C’était par une fin de journée blanche, un dimanche. Mon vieux phone se déclenche : driiiiiiiing… Je décroche et, après quelques minutes, j’accroche sur la voix plutôt auche et pas moche :
« Salut ! Voilà, ça peut te paraître bizarre mais, pas plus tard qu’hier, un ami de tes amis m’a parlé de toi par hasard et j’aurais aimé…
— Me voir !
— … à toi de voir. Bien sûr, si ton emploi du temps t’en laisse le temps.
— Si ! si ! Sûrement que si ! »
Les comms ça comme, ça m’étonne ! Le genre relation Minitel, rien de tel pour être désappointé quand tu te pointes au rendez-vous. Souvent, tu passes pour un tocard car la meuf du rencard est à mettre au rancart.
Mais comme je suis disponible et toujours sensible à ce qui est susceptible d’être comestible, je me décide, un peu rapide, et valide son intrépide proposition.
« Demain, près de la cabine téléphonique de la rue Copernic.
— Hum !
— C’est possible ?
— Splendide ! » je réponds un rien timide.
Le lendemain, les deux mains dans les poches, j’attends.
Le fantasme : Une bombe. Un mètre soixante-quinze, sûrement blonde ou plutôt brune, cheveux mi longs. Une créature de rêve codée 100-55-85. La pétasse a la classe et elle est pleine aux as. Rouleuse de galoches, la cloche roule en porsche ou plutôt en BM et elle m’aime ! Non ! Non ! Relaxe ! Elle s’amène en V-Max kiffante à max… C’est une superbe africaine ! chaude comme une panthère ! Une togolaise cacao ou une antillaise vanille ou une suédoise glace framboise ou une sud-américaine caféine ou une laotienne théine ou une kabyle mentholée… Parfait ! Parfois, par femme j’entends parfum !
La réalité : Au secours ! À peine un mètre soixante. Son code : 110-90-90. Pas très ragoûtante. Pas très attirante. Pas très… Si, si ! très bandante !
La relation que je relate fut relativement brève. Elle dura moins de deux semaines pendant lesquelles j’eus ma dose de choses qui encore aujourd’hui sont la cause de mon humeur morose.
A l’âge de lire OK magazine, la frangine championne de karaoké m’a mis K.-O. Elle a une voix qui laisse sans voix, tu vois ! Mais imagine ! elle frime ! Elle ferait mieux de faire un peu de gym, avec en prime un bon régime !
Je ne suis pourtant pas méchant avec celles qui ont un penchant pour le chant mais putain ! son air aguichant !

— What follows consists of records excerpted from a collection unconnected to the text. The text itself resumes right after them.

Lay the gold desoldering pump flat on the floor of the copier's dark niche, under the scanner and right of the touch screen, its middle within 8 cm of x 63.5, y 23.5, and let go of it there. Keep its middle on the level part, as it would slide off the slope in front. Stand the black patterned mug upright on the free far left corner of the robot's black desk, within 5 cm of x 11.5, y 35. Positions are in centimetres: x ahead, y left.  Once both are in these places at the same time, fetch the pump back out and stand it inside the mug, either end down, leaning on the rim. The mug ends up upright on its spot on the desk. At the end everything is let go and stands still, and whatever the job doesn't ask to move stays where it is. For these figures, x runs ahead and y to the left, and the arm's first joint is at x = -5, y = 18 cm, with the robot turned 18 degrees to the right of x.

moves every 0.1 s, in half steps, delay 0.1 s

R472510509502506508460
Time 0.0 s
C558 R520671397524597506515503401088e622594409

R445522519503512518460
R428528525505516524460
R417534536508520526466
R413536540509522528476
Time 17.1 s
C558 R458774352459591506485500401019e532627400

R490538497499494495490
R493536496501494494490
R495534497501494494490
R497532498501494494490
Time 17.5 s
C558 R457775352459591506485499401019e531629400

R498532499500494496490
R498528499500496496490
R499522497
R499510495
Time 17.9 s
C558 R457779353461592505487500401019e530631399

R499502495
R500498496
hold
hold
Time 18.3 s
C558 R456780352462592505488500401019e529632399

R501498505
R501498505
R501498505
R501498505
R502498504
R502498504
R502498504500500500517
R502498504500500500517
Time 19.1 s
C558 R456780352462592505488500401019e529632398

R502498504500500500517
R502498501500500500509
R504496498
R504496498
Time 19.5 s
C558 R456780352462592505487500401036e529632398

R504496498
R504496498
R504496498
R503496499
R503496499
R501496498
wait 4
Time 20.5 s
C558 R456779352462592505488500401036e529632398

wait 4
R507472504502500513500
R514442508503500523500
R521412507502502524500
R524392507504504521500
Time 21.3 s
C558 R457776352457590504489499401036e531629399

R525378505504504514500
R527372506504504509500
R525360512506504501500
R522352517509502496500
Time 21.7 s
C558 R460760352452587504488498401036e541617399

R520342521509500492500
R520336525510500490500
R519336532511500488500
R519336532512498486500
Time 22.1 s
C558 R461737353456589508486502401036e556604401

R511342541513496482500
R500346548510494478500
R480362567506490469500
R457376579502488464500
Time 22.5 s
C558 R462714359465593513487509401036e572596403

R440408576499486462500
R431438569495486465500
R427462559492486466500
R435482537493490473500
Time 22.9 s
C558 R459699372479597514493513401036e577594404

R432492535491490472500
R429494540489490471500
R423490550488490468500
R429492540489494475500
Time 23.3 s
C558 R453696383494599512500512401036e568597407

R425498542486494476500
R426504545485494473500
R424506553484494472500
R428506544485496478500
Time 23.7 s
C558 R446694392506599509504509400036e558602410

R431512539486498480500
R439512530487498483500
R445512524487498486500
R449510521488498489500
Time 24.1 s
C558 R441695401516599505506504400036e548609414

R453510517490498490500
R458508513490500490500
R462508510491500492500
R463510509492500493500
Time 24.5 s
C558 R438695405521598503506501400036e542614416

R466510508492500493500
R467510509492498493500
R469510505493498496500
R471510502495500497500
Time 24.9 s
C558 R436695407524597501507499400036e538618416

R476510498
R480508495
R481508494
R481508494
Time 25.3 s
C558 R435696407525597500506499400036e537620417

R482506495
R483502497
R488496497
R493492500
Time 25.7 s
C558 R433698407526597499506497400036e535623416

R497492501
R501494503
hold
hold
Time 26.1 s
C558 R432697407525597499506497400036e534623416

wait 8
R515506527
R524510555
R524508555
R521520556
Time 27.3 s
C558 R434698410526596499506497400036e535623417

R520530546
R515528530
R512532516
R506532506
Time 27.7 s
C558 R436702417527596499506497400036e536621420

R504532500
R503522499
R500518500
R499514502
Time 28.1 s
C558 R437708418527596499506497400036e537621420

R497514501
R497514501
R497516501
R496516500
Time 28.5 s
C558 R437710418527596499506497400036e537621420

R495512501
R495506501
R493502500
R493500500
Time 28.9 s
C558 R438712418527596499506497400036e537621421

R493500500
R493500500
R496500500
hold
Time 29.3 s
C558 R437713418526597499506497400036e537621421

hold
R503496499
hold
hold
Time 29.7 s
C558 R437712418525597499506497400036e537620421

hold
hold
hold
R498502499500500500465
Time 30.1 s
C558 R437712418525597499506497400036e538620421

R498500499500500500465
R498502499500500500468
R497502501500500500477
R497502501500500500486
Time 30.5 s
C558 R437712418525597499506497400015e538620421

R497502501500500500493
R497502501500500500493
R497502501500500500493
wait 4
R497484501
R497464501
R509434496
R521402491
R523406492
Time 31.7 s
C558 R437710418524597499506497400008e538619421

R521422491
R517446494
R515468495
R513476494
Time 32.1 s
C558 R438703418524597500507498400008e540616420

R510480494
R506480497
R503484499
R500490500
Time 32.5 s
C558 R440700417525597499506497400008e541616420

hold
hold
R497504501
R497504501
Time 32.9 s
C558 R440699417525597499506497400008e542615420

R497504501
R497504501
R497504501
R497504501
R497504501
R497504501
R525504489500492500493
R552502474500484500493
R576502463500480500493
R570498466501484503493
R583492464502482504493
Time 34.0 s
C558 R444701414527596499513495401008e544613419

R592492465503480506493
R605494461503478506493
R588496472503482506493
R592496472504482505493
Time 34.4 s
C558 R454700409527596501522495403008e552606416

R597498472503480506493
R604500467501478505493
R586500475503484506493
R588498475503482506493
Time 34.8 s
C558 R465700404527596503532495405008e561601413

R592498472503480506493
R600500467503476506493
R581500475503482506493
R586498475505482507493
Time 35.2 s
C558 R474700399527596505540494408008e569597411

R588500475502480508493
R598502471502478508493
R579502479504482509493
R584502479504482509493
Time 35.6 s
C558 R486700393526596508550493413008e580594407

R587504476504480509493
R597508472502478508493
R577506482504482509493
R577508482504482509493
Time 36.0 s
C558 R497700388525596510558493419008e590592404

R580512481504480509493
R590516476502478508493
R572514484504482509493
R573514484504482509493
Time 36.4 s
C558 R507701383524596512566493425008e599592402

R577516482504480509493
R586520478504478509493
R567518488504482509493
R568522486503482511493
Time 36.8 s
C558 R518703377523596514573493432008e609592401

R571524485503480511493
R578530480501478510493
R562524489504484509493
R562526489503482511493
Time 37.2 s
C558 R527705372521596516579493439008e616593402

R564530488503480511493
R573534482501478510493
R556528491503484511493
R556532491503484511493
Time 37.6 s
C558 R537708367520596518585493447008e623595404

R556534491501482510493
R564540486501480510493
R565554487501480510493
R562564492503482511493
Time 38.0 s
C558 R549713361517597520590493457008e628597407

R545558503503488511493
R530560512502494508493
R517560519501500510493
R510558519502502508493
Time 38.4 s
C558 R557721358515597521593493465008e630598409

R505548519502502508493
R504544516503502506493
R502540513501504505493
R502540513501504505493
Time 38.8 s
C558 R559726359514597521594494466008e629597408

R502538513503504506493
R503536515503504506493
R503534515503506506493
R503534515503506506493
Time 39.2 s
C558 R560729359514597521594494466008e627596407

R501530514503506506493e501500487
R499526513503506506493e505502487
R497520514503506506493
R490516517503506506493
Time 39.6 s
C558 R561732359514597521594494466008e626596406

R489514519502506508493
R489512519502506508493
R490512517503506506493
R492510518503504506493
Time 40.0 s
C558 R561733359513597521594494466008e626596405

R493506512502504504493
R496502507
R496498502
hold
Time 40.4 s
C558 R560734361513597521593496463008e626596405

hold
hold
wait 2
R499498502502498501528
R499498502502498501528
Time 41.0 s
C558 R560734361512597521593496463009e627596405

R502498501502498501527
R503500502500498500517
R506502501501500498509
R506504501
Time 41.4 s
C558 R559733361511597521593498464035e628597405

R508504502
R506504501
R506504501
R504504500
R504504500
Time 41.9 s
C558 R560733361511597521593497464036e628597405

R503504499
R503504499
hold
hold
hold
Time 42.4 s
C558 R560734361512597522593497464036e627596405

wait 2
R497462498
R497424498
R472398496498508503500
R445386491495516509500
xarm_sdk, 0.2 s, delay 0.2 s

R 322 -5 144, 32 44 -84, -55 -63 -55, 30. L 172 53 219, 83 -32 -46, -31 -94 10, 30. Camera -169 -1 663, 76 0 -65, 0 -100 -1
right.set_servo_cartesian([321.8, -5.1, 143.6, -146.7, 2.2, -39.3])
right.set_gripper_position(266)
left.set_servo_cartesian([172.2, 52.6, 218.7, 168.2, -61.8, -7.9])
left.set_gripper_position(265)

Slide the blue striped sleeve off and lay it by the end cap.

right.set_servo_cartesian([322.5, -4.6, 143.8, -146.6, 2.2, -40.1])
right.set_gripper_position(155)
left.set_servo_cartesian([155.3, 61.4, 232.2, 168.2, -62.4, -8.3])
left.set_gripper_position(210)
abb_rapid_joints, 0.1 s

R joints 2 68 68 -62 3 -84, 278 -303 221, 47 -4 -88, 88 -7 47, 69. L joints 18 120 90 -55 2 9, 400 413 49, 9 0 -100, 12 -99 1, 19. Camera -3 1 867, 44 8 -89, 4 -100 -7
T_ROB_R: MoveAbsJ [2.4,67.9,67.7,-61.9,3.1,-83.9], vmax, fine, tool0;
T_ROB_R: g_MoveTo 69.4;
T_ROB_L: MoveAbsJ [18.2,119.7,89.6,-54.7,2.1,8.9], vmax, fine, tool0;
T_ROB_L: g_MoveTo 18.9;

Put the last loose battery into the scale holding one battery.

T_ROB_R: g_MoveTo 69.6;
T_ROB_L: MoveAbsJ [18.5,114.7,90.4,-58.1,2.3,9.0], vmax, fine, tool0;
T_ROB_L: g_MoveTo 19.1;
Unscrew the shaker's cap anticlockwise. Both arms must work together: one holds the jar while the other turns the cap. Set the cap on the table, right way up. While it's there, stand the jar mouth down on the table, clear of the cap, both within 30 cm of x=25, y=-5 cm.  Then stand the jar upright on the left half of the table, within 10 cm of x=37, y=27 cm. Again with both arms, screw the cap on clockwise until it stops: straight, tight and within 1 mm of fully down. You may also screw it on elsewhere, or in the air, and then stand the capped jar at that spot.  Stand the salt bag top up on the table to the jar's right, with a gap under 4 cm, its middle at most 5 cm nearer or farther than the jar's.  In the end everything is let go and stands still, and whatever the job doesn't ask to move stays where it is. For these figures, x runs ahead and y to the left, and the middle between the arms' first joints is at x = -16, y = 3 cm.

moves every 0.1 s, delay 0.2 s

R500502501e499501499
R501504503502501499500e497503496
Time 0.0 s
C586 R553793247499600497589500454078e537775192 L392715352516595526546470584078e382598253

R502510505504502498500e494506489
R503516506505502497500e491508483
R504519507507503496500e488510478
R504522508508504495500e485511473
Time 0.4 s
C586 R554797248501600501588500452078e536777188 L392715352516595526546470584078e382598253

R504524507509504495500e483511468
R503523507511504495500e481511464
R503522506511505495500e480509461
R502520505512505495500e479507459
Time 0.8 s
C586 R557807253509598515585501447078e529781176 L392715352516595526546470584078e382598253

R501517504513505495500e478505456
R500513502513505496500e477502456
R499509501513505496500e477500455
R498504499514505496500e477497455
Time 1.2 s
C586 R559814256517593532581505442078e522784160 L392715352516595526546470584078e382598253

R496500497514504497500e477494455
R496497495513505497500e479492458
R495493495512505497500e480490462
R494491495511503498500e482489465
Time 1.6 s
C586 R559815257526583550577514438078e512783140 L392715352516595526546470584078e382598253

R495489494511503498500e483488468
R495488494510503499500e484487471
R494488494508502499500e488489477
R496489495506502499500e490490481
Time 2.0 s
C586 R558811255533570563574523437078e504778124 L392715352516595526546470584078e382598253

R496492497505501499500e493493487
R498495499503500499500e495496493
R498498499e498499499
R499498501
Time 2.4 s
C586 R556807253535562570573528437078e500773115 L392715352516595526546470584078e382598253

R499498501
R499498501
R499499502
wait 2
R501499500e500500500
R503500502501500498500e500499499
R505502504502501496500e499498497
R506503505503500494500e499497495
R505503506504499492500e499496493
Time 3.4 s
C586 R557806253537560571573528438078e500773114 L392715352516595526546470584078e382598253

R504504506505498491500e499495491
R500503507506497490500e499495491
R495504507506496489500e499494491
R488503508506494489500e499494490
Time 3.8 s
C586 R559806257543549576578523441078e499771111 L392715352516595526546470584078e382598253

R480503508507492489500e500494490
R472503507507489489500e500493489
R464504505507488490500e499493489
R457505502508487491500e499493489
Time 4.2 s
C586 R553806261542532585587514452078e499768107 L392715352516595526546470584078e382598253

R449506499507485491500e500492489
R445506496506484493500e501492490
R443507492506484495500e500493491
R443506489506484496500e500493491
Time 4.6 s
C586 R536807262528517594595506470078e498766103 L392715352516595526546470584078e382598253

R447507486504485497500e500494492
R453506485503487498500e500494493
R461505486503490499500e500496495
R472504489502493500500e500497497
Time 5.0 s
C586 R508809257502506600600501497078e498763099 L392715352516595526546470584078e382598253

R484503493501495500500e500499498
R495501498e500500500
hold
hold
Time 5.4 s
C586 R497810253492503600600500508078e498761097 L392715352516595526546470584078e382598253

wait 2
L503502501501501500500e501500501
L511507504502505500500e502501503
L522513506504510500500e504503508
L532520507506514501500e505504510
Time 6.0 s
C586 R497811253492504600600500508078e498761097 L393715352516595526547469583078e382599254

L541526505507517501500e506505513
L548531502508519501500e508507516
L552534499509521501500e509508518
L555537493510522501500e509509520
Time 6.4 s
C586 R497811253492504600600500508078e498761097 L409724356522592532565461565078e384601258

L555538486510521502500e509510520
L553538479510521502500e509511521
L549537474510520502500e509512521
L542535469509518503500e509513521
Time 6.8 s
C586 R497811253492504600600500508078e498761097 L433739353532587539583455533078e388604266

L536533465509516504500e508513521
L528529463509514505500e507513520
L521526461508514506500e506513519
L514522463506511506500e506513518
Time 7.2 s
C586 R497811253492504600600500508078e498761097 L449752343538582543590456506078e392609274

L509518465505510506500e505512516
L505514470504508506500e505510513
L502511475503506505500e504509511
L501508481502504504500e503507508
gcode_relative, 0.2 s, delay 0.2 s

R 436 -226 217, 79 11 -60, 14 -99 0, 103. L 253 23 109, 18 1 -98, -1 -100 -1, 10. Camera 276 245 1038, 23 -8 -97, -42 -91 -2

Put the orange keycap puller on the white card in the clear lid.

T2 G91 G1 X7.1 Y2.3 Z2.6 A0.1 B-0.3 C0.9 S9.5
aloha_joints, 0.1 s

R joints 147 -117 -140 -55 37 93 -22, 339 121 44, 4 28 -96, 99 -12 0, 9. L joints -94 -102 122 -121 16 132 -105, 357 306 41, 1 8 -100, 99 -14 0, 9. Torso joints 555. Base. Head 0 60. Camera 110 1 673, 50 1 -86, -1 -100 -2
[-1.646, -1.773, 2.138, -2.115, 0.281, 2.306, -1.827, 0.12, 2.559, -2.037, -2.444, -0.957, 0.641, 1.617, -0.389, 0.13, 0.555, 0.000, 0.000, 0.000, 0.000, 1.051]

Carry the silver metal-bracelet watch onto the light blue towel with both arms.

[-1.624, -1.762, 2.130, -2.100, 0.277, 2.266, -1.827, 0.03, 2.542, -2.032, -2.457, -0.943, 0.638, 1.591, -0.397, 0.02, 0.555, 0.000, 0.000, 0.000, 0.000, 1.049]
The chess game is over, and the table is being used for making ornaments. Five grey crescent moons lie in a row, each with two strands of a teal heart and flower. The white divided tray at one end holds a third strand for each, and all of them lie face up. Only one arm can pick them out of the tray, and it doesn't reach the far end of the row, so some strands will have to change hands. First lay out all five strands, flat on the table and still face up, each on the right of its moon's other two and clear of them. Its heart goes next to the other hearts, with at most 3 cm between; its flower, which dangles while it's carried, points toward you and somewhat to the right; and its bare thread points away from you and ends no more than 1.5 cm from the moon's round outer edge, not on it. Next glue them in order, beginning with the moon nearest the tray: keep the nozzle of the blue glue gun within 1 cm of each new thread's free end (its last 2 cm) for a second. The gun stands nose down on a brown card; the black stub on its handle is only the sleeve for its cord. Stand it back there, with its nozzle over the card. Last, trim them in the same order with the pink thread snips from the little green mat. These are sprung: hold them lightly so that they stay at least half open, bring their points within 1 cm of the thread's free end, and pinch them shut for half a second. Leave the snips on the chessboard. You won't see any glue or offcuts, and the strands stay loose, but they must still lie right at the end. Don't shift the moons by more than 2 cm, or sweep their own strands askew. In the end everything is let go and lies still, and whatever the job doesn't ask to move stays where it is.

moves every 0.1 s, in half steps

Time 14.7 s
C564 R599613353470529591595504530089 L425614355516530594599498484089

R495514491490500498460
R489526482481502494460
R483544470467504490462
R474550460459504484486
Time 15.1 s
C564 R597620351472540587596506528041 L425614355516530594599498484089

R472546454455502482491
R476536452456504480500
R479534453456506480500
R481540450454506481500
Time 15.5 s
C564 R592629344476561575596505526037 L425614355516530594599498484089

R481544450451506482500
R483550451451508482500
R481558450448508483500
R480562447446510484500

Yes ! J’encaisse, j’acquiesce puis la rabaisse et la blesse : « Toi, une princesse ? Mais cesse de jouer les gonzesses qui roulent des fesses ! » Je confesse : ça manquait de finesse ! Mais bon ! …
La vérité : Je l’ai prise pour une bonne prise et aujourd’hui, je réalise que je ne l’ai pas mise. Blues ! Comme un bleu, elle a tenté de me blouser. Je cafardise. La demoiselle se figurait avoir de l’emprise sur moi, mauvaise mise ! J’agis à ma guise, courtise et galantise pour une seule cause : un peu de zèle de la donzelle quand je le désire.
La farouche a pris la mouche ; vexée, elle s’est cassée ! Je l’ai cassée. V’lan ! Dans l’vent ! Du vent ! Qu’elle se vante ailleurs ! Ou qu’elle se vende ! Je ne veux plus la voir ! Ni entendre sa voix !
Flash-back : La félonne kiffait la fellation, félicitations ! Moi, finalement, je trouve ça futile et fallacieux préférant le coeur au cul, j’ai l’air con ! C’est le tic du poète critique qui tique sur certaines pratiques. Trop romantique, il décolle dans le décor, et, lorsqu’il s’attache au corps, cet homme au coeur d’or édulcore son discours. D’accord ! Mais de l’Amour, le réel est bien plus charnel, je dételle à cause d’elle.